「心に咲く花会」樋野興夫コラム

一般社団法人がん哲学外来 理事長 樋野 興夫(順天堂大学 名誉教授)コラムです

第238回「心に咲く花会」 使命を自覚して 〜 任務を確実に果たす 〜

2023年1月20日筆者は、病理医としての病理診断業務を終えて、出版関係者と東久留米ジョナサンで旧約聖書の『ヨブ記』について面談の時を持った。『悩める時、つらい時、悲しい時』の心得ではなかろうか !? 『がん病理学者としての ことばの処方箋』が話題になった。【『病気であっても、病人ではない』、『苦悩は忍耐を、忍耐は練られた品性を、練られた品性は希望を生み出す』、『八方ふさがりでも天は開いている』】などなど。 大変充実した貴重な時となった。 副題として『ヨブに学び』の新刊が実現されたら時代的大事業となろう!

 

2023年1月21日午前中は、大田区立調布大塚小学校の校長:玉野麻衣先生の依頼で、授業と教員・保護者対象講演会(10:15-11:45)に赴く。【保護者のオンライン参加も想定して準備を進めているところです。】とのことである. 午後は『がんカフェ立川駅前特別講演会』に向かう。【タイムテーブル「先生の講演は13:35〜14:30の55分、質疑応答は、14:30〜14:40の10分。14:40〜15:20は、20分を1枠としてお二人の個人面談をお願いしたいと思っています。】とある(添付)。 筆者は、臨床医ではなく、『がんを研究する病理学者』の道を選んだ。 患者と話を始めたのは 2005年 日本で初めて順天堂大学で『アスベスト中皮腫外来』を開設したことが、人生の大きな転機になった。 外来で患者に接し、医療者と患者との『対話』の重要性を再認識し『哲学的なアプローチ』が必要だとの思いに至った。 そして2008年、順天堂大学で患者たちと語り合う対話型の『がん哲学外来』を開設した。『人間には与えられている役割や使命があります。 他人と比較したり、競争する必要はありません。 自分にしかできないことと 自分以外の誰かができることを明確にする。』と、最近、雑誌のインタビュー取材で語った。

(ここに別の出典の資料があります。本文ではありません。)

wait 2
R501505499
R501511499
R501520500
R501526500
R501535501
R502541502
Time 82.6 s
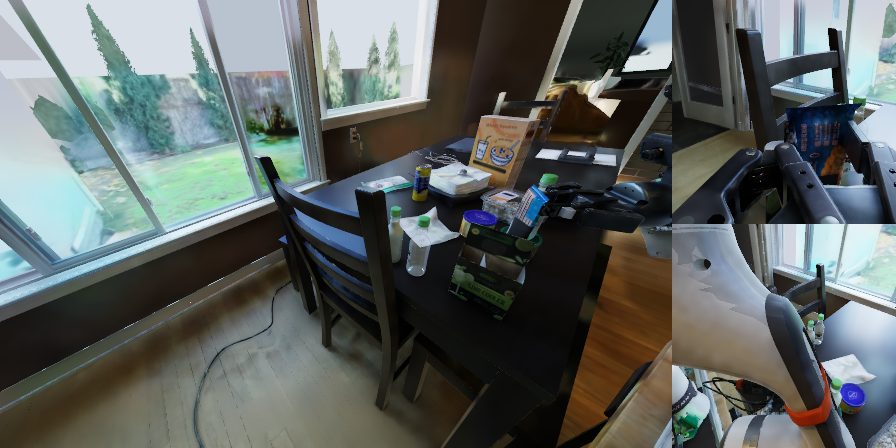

【「正常細胞は、使命を自覚して任務を確実に果たす、自己制御と犠牲の上で生きている細胞であるが、がん細胞はこの目標を見失って、増殖することに長けた細胞に変貌しているということである = 顕微鏡でみた癌細胞の映像に裏打ちされた『哲学』=『がん細胞で起こることは人間社会でも起こる』】と【『医師は生涯書生』・『医師は社会の優越者ではない』・『医業には自己犠牲が伴う』】(吉田富三:1903-1973)は、まさに 現代にも生きる『医師の3ヶ条』であろう!